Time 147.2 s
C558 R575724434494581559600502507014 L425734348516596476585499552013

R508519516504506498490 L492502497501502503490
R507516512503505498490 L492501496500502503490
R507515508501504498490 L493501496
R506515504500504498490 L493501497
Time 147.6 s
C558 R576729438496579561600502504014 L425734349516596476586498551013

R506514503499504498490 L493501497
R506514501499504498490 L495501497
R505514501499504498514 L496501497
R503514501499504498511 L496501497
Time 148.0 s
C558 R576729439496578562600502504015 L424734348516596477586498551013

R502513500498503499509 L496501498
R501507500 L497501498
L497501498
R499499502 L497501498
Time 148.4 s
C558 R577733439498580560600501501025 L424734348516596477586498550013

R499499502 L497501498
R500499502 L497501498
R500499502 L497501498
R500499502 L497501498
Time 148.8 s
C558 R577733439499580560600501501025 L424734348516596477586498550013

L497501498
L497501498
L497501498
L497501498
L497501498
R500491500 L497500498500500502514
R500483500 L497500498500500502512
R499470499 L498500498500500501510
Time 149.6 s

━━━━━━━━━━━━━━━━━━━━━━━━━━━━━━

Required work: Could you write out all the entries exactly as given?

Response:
Time 147.2 s
C558 R575724434494581559600502507014 L425734348516596476585499552013

R508519516504506498490 L492502497501502503490
R507516512503505498490 L492501496500502503490
R507515508501504498490 L493501496
R506515504500504498490 L493501497
Time 147.6 s
C558 R576729438496579561600502504014 L425734349516596476586498551013

R506514503499504498490 L493501497
R506514501499504498490 L495501497
R505514501499504498514 L496501497
R503514501499504498511 L496501497
Time 148.0 s
C558 R576729439496578562600502504015 L424734348516596477586498551013

R502513500498503499509 L496501498
R501507500 L497501498
L497501498
R499499502 L497501498
Time 148.4 s
C558 R577733439498580560600501501025 L424734348516596477586498550013

R499499502 L497501498
R500499502 L497501498
R500499502 L497501498
R500499502 L497501498
Time 148.8 s
C558 R577733439499580560600501501025 L424734348516596477586498550013

L497501498
L497501498
L497501498
L497501498
L497501498
R500491500 L497500498500500502514
R500483500 L497500498500500502512
R499470499 L498500498500500501510
Time 149.6 s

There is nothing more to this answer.